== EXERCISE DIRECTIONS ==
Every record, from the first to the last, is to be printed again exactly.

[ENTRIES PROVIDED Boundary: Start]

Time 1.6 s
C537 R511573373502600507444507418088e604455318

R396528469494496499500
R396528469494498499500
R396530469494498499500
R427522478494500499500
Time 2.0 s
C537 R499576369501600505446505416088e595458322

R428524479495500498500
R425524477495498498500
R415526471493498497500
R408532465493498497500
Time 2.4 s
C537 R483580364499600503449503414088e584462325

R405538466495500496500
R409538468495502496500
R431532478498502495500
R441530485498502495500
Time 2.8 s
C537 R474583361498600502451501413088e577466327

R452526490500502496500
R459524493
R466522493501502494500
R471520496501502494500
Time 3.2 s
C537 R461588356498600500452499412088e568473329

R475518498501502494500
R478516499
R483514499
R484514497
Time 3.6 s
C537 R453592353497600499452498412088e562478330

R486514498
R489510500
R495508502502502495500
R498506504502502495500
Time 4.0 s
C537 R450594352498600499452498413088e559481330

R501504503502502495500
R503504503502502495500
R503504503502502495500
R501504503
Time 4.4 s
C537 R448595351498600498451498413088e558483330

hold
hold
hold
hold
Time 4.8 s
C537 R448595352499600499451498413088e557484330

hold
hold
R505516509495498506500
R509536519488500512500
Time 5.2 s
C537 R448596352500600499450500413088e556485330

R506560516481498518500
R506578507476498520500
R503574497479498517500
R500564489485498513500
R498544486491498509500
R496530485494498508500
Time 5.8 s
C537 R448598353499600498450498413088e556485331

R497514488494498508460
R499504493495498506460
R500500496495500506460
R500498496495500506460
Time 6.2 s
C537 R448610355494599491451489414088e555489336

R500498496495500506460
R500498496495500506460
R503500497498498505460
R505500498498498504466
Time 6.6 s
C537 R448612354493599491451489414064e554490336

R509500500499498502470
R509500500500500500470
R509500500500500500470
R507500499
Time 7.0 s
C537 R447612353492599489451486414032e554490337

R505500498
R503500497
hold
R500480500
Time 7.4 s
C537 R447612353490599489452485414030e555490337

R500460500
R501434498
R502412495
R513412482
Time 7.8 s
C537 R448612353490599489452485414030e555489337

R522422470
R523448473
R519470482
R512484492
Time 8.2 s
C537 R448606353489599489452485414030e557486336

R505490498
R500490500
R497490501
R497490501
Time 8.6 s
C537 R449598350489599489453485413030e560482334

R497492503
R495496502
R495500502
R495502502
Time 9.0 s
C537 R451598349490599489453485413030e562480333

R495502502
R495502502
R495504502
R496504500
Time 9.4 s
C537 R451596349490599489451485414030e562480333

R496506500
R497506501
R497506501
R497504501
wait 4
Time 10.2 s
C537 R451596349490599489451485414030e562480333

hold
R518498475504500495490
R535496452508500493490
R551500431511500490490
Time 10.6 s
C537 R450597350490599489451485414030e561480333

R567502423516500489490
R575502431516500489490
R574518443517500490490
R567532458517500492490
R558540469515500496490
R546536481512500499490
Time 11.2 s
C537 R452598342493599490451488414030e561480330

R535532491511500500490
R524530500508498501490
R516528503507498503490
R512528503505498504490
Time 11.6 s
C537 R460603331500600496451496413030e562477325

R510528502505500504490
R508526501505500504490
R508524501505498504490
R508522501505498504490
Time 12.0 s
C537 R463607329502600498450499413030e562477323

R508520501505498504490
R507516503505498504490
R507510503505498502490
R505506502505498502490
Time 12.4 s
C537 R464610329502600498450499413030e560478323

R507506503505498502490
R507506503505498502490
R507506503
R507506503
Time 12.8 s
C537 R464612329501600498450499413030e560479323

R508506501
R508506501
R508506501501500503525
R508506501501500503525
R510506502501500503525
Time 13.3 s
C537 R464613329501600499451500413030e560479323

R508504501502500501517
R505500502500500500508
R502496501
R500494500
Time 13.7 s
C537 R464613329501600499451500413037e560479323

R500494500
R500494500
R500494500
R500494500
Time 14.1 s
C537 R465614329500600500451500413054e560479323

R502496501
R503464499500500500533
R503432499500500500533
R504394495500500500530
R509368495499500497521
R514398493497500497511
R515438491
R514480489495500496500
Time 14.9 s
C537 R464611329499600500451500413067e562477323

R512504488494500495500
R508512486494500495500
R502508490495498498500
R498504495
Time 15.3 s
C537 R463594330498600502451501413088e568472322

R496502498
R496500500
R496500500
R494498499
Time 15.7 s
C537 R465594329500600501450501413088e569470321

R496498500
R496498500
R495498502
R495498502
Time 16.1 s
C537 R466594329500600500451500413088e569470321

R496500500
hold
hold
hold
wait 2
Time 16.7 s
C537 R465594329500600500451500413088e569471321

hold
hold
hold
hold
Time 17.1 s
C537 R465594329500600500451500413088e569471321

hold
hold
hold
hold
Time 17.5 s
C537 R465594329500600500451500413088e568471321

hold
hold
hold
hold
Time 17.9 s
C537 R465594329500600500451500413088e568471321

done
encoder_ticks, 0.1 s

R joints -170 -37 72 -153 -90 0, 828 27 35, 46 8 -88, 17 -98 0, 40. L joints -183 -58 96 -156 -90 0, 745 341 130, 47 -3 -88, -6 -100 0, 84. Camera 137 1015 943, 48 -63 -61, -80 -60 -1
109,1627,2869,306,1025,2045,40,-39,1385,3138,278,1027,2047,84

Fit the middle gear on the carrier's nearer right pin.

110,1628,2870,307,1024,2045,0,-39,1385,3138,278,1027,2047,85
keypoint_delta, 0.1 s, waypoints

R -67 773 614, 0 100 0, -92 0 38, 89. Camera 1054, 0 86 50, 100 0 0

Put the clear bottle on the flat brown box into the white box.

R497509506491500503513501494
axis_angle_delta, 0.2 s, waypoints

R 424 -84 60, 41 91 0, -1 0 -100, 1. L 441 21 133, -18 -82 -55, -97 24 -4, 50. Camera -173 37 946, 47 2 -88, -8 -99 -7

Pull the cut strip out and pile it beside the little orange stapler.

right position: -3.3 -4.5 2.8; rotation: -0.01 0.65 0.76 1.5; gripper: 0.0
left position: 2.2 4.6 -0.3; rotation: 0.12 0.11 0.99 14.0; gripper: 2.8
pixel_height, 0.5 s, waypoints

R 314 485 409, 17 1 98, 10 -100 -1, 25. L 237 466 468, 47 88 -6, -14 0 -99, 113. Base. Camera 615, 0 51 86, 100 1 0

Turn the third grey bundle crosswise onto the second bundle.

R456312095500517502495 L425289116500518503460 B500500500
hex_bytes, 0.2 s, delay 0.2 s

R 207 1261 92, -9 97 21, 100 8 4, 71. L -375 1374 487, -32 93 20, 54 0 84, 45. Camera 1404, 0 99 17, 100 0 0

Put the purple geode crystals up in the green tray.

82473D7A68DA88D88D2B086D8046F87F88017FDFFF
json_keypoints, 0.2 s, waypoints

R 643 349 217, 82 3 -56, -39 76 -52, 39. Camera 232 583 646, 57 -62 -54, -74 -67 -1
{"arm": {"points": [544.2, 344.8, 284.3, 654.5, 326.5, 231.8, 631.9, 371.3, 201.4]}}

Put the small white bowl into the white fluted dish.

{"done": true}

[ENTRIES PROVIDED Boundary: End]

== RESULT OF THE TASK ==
Time 1.6 s
C537 R511573373502600507444507418088e604455318

R396528469494496499500
R396528469494498499500
R396530469494498499500
R427522478494500499500
Time 2.0 s
C537 R499576369501600505446505416088e595458322

R428524479495500498500
R425524477495498498500
R415526471493498497500
R408532465493498497500
Time 2.4 s
C537 R483580364499600503449503414088e584462325

R405538466495500496500
R409538468495502496500
R431532478498502495500
R441530485498502495500
Time 2.8 s
C537 R474583361498600502451501413088e577466327

R452526490500502496500
R459524493
R466522493501502494500
R471520496501502494500
Time 3.2 s
C537 R461588356498600500452499412088e568473329

R475518498501502494500
R478516499
R483514499
R484514497
Time 3.6 s
C537 R453592353497600499452498412088e562478330

R486514498
R489510500
R495508502502502495500
R498506504502502495500
Time 4.0 s
C537 R450594352498600499452498413088e559481330

R501504503502502495500
R503504503502502495500
R503504503502502495500
R501504503
Time 4.4 s
C537 R448595351498600498451498413088e558483330

hold
hold
hold
hold
Time 4.8 s
C537 R448595352499600499451498413088e557484330

hold
hold
R505516509495498506500
R509536519488500512500
Time 5.2 s
C537 R448596352500600499450500413088e556485330

R506560516481498518500
R506578507476498520500
R503574497479498517500
R500564489485498513500
R498544486491498509500
R496530485494498508500
Time 5.8 s
C537 R448598353499600498450498413088e556485331

R497514488494498508460
R499504493495498506460
R500500496495500506460
R500498496495500506460
Time 6.2 s
C537 R448610355494599491451489414088e555489336

R500498496495500506460
R500498496495500506460
R503500497498498505460
R505500498498498504466
Time 6.6 s
C537 R448612354493599491451489414064e554490336

R509500500499498502470
R509500500500500500470
R509500500500500500470
R507500499
Time 7.0 s
C537 R447612353492599489451486414032e554490337

R505500498
R503500497
hold
R500480500
Time 7.4 s
C537 R447612353490599489452485414030e555490337

R500460500
R501434498
R502412495
R513412482
Time 7.8 s
C537 R448612353490599489452485414030e555489337

R522422470
R523448473
R519470482
R512484492
Time 8.2 s
C537 R448606353489599489452485414030e557486336

R505490498
R500490500
R497490501
R497490501
Time 8.6 s
C537 R449598350489599489453485413030e560482334

R497492503
R495496502
R495500502
R495502502
Time 9.0 s
C537 R451598349490599489453485413030e562480333

R495502502
R495502502
R495504502
R496504500
Time 9.4 s
C537 R451596349490599489451485414030e562480333

R496506500
R497506501
R497506501
R497504501
wait 4
Time 10.2 s
C537 R451596349490599489451485414030e562480333

hold
R518498475504500495490
R535496452508500493490
R551500431511500490490
Time 10.6 s
C537 R450597350490599489451485414030e561480333

R567502423516500489490
R575502431516500489490
R574518443517500490490
R567532458517500492490
R558540469515500496490
R546536481512500499490
Time 11.2 s
C537 R452598342493599490451488414030e561480330

R535532491511500500490
R524530500508498501490
R516528503507498503490
R512528503505498504490
Time 11.6 s
C537 R460603331500600496451496413030e562477325

R510528502505500504490
R508526501505500504490
R508524501505498504490
R508522501505498504490
Time 12.0 s
C537 R463607329502600498450499413030e562477323

R508520501505498504490
R507516503505498504490
R507510503505498502490
R505506502505498502490
Time 12.4 s
C537 R464610329502600498450499413030e560478323

R507506503505498502490
R507506503505498502490
R507506503
R507506503
Time 12.8 s
C537 R464612329501600498450499413030e560479323

R508506501
R508506501
R508506501501500503525
R508506501501500503525
R510506502501500503525
Time 13.3 s
C537 R464613329501600499451500413030e560479323

R508504501502500501517
R505500502500500500508
R502496501
R500494500
Time 13.7 s
C537 R464613329501600499451500413037e560479323

R500494500
R500494500
R500494500
R500494500
Time 14.1 s
C537 R465614329500600500451500413054e560479323

R502496501
R503464499500500500533
R503432499500500500533
R504394495500500500530
R509368495499500497521
R514398493497500497511
R515438491
R514480489495500496500
Time 14.9 s
C537 R464611329499600500451500413067e562477323

R512504488494500495500
R508512486494500495500
R502508490495498498500
R498504495
Time 15.3 s
C537 R463594330498600502451501413088e568472322

R496502498
R496500500
R496500500
R494498499
Time 15.7 s
C537 R465594329500600501450501413088e569470321

R496498500
R496498500
R495498502
R495498502
Time 16.1 s
C537 R466594329500600500451500413088e569470321

R496500500
hold
hold
hold
wait 2
Time 16.7 s
C537 R465594329500600500451500413088e569471321

hold
hold
hold
hold
Time 17.1 s
C537 R465594329500600500451500413088e569471321

hold
hold
hold
hold
Time 17.5 s
C537 R465594329500600500451500413088e568471321

hold
hold
hold
hold
Time 17.9 s
C537 R465594329500600500451500413088e568471321

done
encoder_ticks, 0.1 s

R joints -170 -37 72 -153 -90 0, 828 27 35, 46 8 -88, 17 -98 0, 40. L joints -183 -58 96 -156 -90 0, 745 341 130, 47 -3 -88, -6 -100 0, 84. Camera 137 1015 943, 48 -63 -61, -80 -60 -1
109,1627,2869,306,1025,2045,40,-39,1385,3138,278,1027,2047,84

Fit the middle gear on the carrier's nearer right pin.

110,1628,2870,307,1024,2045,0,-39,1385,3138,278,1027,2047,85
keypoint_delta, 0.1 s, waypoints

R -67 773 614, 0 100 0, -92 0 38, 89. Camera 1054, 0 86 50, 100 0 0

Put the clear bottle on the flat brown box into the white box.

R497509506491500503513501494
axis_angle_delta, 0.2 s, waypoints

R 424 -84 60, 41 91 0, -1 0 -100, 1. L 441 21 133, -18 -82 -55, -97 24 -4, 50. Camera -173 37 946, 47 2 -88, -8 -99 -7

Pull the cut strip out and pile it beside the little orange stapler.

right position: -3.3 -4.5 2.8; rotation: -0.01 0.65 0.76 1.5; gripper: 0.0
left position: 2.2 4.6 -0.3; rotation: 0.12 0.11 0.99 14.0; gripper: 2.8
pixel_height, 0.5 s, waypoints

R 314 485 409, 17 1 98, 10 -100 -1, 25. L 237 466 468, 47 88 -6, -14 0 -99, 113. Base. Camera 615, 0 51 86, 100 1 0

Turn the third grey bundle crosswise onto the second bundle.

R456312095500517502495 L425289116500518503460 B500500500
hex_bytes, 0.2 s, delay 0.2 s

R 207 1261 92, -9 97 21, 100 8 4, 71. L -375 1374 487, -32 93 20, 54 0 84, 45. Camera 1404, 0 99 17, 100 0 0

Put the purple geode crystals up in the green tray.

82473D7A68DA88D88D2B086D8046F87F88017FDFFF
json_keypoints, 0.2 s, waypoints

R 643 349 217, 82 3 -56, -39 76 -52, 39. Camera 232 583 646, 57 -62 -54, -74 -67 -1
{"arm": {"points": [544.2, 344.8, 284.3, 654.5, 326.5, 231.8, 631.9, 371.3, 201.4]}}

Put the small white bowl into the white fluted dish.

{"done": true}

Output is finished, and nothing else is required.